Ce 1er mars 2016, le Pape François accorde une audience privée à une trentaine de Français, politiciens ou membres de la société civile, dont je serai. Une demi-heure en face à face avec un des leaders les plus respectés au monde, il y a de quoi en parler dans les salons… Vanitas vanitatum. J’avoue, sans fausse humilité ni cynisme, que ce n’est pas le genre d’autopromotion mondaine qui me fait vibrer.

La chance de pouvoir converser avec François, c’est d’abord celle de rencontrer un grand spirituel, c’est-à-dire un homme qui porte une vision de l’homme et du monde. En particulier, une vision longue de l’Histoire, qui fait si souvent défaut aux « grands » que l’on rencontre, et qui donne aux propos du Pape leur profondeur et leur intensité.

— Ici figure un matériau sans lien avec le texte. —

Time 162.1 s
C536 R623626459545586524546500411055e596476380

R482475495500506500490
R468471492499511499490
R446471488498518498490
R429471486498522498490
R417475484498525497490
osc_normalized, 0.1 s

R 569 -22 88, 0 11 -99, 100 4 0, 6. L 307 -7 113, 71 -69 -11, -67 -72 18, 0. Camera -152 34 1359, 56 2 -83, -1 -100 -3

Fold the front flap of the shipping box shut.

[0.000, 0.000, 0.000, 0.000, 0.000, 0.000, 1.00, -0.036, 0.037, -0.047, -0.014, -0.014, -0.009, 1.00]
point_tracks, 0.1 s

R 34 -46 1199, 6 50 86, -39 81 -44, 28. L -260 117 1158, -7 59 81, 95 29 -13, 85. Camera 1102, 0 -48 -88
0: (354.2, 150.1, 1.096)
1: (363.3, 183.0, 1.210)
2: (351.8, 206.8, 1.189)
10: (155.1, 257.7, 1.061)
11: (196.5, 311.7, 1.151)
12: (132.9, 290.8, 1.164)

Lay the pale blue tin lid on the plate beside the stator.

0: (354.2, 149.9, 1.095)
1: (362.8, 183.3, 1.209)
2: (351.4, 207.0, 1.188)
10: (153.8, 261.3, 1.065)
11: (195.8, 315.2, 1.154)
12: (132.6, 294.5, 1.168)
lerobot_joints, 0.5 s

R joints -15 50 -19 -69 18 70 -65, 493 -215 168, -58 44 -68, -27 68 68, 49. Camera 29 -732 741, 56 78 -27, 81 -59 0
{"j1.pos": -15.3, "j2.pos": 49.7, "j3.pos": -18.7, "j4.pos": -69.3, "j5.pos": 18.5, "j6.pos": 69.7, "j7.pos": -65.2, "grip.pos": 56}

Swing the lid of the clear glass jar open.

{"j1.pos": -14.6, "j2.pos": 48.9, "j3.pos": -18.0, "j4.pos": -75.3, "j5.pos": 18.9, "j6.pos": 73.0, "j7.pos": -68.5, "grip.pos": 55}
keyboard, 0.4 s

La chance, c’est aussi de rencontrer celui qui représente l’unité de la plus grande et de la plus ancienne organisation du monde, l’Eglise catholique, et d’entendre ce qu’il peut nous dire ou nous demander à nous Français, de son point de vue qui est universel. En acceptant de rencontrer des personnes engagées dans la société et en particulier le courant des Poissons roses (www.poissonsroses.org), courageux mouvement de « papistes » au sein du parti socialiste, qui compose le gros de cette délégation et que j’ai accompagné comme membre de son « comité des sages », le Pape témoigne d’une curiosité pour les transformations profondes de notre société occidentale qui mérite qu’on y prête nous-mêmes attention. Ses questions seront aussi importantes que nos réponses.

Pour ce qui me concerne, n’ayant aucun engagement partisan mais disponible pour servir, autant que je le peux, ceux qui à gauche, à droite ou ailleurs s’engagent pour bâtir une société à hauteur d’homme, voici la question que j’aimerais poser au pape François, dans le cadre assez particulier de cette audience.

Saint Père, depuis l’encyclique Rerum Novarum, qui a défini de manière particulièrement marquante la place et les limites de l’entreprise dans la vie sociale, l’économie a beaucoup changé. En particulier, certaines entreprises sont devenues géantes, globalisées, dépassant en taille et en puissance la plupart des Etats au point de rendre illusoire leur indépendance économique. Une centaine d’entreprises contrôlent désormais 90% de la consommation des êtres humains. Ces entreprises mondiales sont des corps intermédiaires nouveaux dont les orientations sont déterminantes pour l’avenir de nos sociétés. Elles nécessitent de nouvelles régulations.  Ne serait-il pas opportun que l’Eglise catholique lance une initiative pour réfléchir collectivement sur la puissance acquise par ces entreprises et sur les moyens de gouverner leurs actions au service du bien commun ?

Il y aurait évidemment bien d’autres interrogations à lui soumettre et sur bien d’autres sujets… mais, encore une fois, dans le cadre de cette audience, celle-ci me semble importante. Parler de la société française sans tenir compte de cette nouvelle donne mondiale, c’est manquer une partie de l’essentiel. Alors que certaines entreprises sont devenues universelles (c’est le sens du terme « globalisé ») et qu’elles constituent de nouvelles « puissances et dominations » qui peuvent compter sur une accumulation gigantesque de ressources techniques et financières, il me semble politiquement précieux d’entendre le point de vue de long terme du représentant de l’Eglise universelle (c’est le sens du terme « catholique »), lui qui ne peut compter que sur la foi de ses fidèles.